As espécies que hoje subsistem, convivem há 500 anos com as novas condições, não havendo nenhuma razão para supor que hoje existe mais fogo e gado que em meados do século XX (ver fotografia inicial do post).
Pode haver um padrão diferente de fogo, como acontece no continente, porque o abandono permite uma maior acumulação de combustível e isso ter um efeito mais negativo sobre a conservação dessas espécies mas, se assim for, a gestão de combustíveis é a questão chave que, a não ser feita, acentua essas alterações do padrão de fogo.

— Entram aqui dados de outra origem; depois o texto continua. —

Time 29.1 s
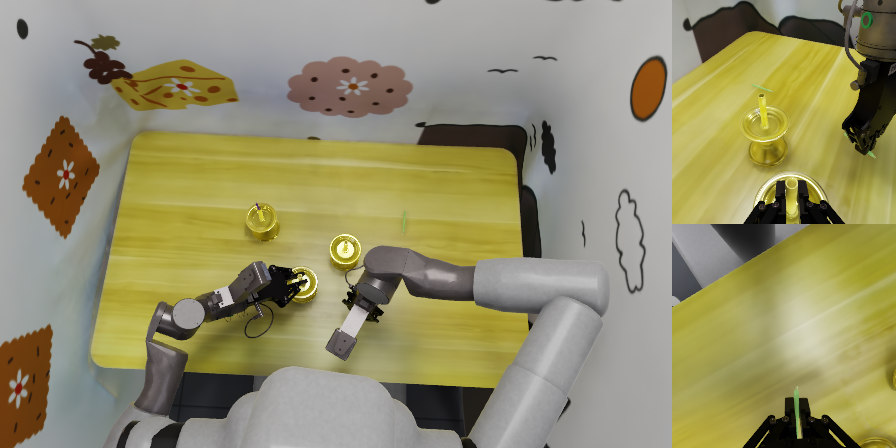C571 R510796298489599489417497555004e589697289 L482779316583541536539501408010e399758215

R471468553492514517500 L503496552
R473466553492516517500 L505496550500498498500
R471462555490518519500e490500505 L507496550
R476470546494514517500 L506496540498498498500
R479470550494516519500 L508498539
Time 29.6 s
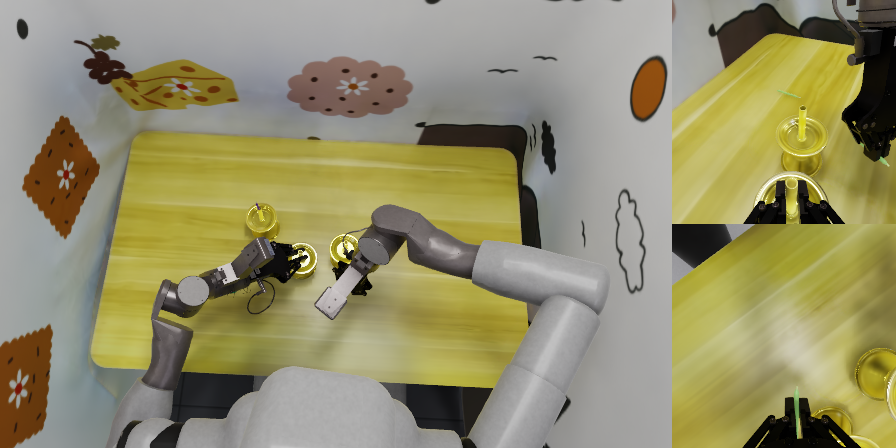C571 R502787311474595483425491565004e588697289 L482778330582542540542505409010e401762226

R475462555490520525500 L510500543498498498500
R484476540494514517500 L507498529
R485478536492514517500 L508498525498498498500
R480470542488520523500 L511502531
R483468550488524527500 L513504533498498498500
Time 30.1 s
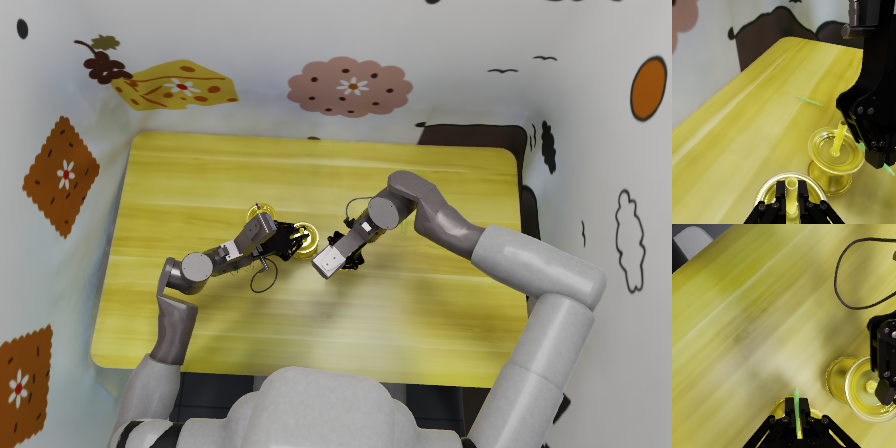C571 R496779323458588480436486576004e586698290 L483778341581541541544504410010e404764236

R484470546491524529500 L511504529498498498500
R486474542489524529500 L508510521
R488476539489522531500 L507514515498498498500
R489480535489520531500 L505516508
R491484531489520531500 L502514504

A ideia de que as políticas de supressão do fogo impedem o fogo é errada, as políticas de supressão do fogo alteram o padrão de fogo no termos que descrevi acima, acentuando os riscos para as espécies que poderiam beneficiar com a supressão do fogo.
Bingo! Aqui está o corolário de toda a argumentação fortemente emocional, e cega em relação à ecologia do fogo, que tem dominado os meios da conservação quando falam do fogo na Madeira:
““É um círculo vicioso que começa com um fósforo”, acrescenta, lembrando como a maioria dos fogos têm origem humana — seja por mão criminosa, seja por negligência. No caso deste incêndio da Madeira, já está confirmado que a origem do incêndio foi o lançamento de um foguete e o Ministério Público até já constituiu um arguido na investigação”.
Camaradas, tenho uma novidade para vos dar, o caminho da supressão do fogo sem aumento do conhecimento relacionado com a ecologia do fogo, é um caminho velho em todo o mundo, sempre, sempre, sempre com o mesmo resultado: fogos futuros mais destrutivos.
Darwin anda por aí.
O artigo foi publicado originalmente em Corta-fitas.